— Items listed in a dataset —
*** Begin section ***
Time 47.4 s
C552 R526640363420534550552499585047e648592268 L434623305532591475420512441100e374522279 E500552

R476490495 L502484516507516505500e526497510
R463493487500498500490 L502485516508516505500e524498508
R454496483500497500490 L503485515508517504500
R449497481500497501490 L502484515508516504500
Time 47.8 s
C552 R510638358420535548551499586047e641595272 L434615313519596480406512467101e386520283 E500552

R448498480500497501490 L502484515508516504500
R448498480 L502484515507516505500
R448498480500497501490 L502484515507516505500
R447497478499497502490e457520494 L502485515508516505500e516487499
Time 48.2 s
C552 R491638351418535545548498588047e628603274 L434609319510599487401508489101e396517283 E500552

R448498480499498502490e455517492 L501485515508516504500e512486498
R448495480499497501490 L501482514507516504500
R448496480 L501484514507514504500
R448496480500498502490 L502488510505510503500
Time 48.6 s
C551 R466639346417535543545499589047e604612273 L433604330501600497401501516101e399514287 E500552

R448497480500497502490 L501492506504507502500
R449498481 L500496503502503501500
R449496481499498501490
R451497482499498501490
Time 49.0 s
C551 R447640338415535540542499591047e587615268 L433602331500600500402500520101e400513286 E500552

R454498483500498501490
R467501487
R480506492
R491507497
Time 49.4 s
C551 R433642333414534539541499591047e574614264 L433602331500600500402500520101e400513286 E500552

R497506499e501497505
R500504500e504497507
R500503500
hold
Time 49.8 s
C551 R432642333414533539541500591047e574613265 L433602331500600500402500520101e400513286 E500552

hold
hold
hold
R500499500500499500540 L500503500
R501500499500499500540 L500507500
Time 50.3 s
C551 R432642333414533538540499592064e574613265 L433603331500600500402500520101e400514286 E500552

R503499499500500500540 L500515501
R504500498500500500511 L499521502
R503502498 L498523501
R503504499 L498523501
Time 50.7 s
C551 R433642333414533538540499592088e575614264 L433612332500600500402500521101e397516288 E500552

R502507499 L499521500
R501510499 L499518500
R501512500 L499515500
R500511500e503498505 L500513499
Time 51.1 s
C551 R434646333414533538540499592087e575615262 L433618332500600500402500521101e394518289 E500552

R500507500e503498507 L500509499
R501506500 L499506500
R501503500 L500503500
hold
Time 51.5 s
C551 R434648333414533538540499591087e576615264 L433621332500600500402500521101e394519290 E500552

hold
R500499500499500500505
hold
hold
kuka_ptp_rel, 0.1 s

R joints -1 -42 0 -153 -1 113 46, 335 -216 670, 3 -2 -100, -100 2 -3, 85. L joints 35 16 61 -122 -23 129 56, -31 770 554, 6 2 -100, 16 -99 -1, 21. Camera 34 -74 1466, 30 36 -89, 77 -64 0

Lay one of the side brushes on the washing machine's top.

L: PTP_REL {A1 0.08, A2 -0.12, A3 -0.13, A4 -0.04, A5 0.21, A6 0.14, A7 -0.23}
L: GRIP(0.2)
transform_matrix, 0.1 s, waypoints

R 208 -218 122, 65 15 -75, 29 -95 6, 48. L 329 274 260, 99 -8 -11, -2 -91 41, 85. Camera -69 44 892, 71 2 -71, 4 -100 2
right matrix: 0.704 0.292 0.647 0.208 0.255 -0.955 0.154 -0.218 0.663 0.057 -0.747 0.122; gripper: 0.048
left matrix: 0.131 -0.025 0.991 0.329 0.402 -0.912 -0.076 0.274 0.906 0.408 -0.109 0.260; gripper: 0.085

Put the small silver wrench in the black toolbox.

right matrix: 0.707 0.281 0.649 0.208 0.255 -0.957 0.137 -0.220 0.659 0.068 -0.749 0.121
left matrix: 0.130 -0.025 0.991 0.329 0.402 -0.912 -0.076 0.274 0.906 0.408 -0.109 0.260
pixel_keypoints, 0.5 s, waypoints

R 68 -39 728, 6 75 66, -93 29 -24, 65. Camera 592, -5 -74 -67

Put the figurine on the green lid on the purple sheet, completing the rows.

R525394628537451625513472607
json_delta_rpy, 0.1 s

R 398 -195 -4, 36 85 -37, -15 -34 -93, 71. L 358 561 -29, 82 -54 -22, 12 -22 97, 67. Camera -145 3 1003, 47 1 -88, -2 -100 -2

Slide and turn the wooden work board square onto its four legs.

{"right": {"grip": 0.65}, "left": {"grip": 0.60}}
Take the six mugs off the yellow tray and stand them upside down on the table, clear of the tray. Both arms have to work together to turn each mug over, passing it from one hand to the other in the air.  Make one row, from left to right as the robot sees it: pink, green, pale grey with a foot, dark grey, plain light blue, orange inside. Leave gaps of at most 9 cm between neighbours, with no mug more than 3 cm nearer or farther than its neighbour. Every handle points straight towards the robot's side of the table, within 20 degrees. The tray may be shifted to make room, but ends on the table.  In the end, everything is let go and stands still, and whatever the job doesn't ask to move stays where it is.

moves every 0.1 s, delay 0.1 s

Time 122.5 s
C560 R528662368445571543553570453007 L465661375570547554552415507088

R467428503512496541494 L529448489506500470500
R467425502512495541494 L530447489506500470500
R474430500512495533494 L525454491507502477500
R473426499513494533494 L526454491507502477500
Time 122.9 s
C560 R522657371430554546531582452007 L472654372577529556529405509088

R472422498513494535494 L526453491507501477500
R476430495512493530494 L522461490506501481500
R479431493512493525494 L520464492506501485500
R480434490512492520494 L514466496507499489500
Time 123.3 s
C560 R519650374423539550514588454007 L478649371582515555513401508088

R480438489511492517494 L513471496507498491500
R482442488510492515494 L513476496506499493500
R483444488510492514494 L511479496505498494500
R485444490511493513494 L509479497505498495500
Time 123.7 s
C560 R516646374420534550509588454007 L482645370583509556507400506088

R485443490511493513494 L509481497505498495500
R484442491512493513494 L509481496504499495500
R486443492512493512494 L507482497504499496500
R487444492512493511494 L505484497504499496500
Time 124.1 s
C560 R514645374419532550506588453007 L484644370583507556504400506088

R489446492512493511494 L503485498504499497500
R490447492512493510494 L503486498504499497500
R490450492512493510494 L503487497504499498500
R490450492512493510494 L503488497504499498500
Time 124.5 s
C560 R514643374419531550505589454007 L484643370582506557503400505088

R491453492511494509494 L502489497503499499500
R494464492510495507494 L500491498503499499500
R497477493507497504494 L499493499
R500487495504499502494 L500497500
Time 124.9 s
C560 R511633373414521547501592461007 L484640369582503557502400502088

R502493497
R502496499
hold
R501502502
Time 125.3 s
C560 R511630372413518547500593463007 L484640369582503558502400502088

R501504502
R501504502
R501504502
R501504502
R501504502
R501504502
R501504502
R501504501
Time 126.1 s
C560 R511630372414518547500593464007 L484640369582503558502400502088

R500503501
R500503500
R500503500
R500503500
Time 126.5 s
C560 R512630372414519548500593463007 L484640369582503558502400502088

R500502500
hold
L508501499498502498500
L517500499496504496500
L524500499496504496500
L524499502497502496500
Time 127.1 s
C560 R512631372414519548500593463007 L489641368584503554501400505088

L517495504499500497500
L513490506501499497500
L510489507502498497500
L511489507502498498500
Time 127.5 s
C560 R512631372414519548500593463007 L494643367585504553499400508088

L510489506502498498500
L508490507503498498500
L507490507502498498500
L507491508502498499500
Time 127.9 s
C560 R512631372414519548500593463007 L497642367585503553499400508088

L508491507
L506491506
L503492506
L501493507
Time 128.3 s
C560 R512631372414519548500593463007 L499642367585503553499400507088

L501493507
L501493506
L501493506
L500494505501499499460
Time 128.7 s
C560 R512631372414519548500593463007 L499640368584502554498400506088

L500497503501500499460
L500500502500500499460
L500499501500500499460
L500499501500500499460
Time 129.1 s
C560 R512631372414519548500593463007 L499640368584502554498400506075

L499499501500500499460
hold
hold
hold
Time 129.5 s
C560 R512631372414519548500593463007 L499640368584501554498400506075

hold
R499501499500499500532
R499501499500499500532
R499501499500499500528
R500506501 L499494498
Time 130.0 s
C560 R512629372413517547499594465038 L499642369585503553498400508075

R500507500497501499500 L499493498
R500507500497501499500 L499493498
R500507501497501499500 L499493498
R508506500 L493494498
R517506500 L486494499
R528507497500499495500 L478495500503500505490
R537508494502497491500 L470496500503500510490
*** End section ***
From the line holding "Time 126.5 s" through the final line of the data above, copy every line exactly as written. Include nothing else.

Time 126.5 s
C560 R512630372414519548500593463007 L484640369582503558502400502088

R500502500
hold
L508501499498502498500
L517500499496504496500
L524500499496504496500
L524499502497502496500
Time 127.1 s
C560 R512631372414519548500593463007 L489641368584503554501400505088

L517495504499500497500
L513490506501499497500
L510489507502498497500
L511489507502498498500
Time 127.5 s
C560 R512631372414519548500593463007 L494643367585504553499400508088

L510489506502498498500
L508490507503498498500
L507490507502498498500
L507491508502498499500
Time 127.9 s
C560 R512631372414519548500593463007 L497642367585503553499400508088

L508491507
L506491506
L503492506
L501493507
Time 128.3 s
C560 R512631372414519548500593463007 L499642367585503553499400507088

L501493507
L501493506
L501493506
L500494505501499499460
Time 128.7 s
C560 R512631372414519548500593463007 L499640368584502554498400506088

L500497503501500499460
L500500502500500499460
L500499501500500499460
L500499501500500499460
Time 129.1 s
C560 R512631372414519548500593463007 L499640368584502554498400506075

L499499501500500499460
hold
hold
hold
Time 129.5 s
C560 R512631372414519548500593463007 L499640368584501554498400506075

hold
R499501499500499500532
R499501499500499500532
R499501499500499500528
R500506501 L499494498
Time 130.0 s
C560 R512629372413517547499594465038 L499642369585503553498400508075

R500507500497501499500 L499493498
R500507500497501499500 L499493498
R500507501497501499500 L499493498
R508506500 L493494498
R517506500 L486494499
R528507497500499495500 L478495500503500505490
R537508494502497491500 L470496500503500510490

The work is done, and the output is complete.